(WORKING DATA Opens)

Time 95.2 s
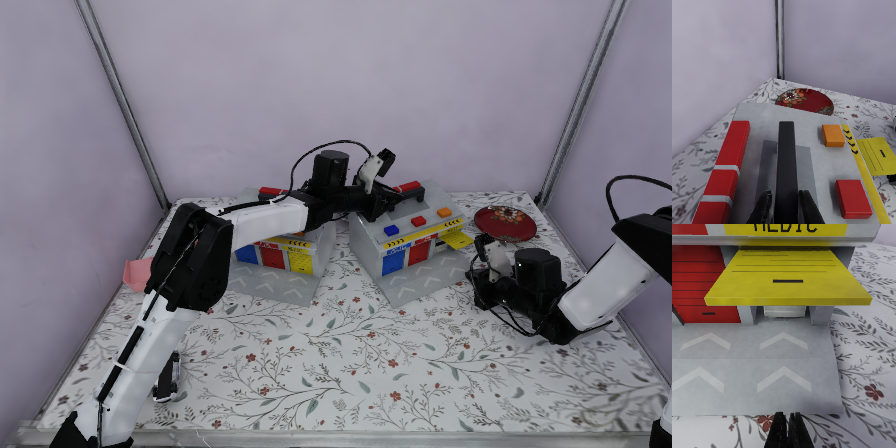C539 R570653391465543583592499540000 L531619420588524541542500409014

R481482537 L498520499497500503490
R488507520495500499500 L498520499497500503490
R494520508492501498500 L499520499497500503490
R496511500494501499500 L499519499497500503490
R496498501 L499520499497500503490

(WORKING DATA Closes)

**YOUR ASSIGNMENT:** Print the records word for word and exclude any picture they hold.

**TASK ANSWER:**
Time 95.2 s
C539 R570653391465543583592499540000 L531619420588524541542500409014

R481482537 L498520499497500503490
R488507520495500499500 L498520499497500503490
R494520508492501498500 L499520499497500503490
R496511500494501499500 L499519499497500503490
R496498501 L499520499497500503490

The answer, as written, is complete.